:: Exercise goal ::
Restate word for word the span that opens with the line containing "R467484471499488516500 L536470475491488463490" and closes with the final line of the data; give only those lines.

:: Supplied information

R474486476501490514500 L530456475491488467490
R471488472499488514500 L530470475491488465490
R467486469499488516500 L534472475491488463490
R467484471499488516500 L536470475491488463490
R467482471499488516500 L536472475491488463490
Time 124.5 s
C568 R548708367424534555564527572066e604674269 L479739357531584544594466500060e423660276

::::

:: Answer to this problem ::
R467484471499488516500 L536470475491488463490
R467482471499488516500 L536472475491488463490
Time 124.5 s
C568 R548708367424534555564527572066e604674269 L479739357531584544594466500060e423660276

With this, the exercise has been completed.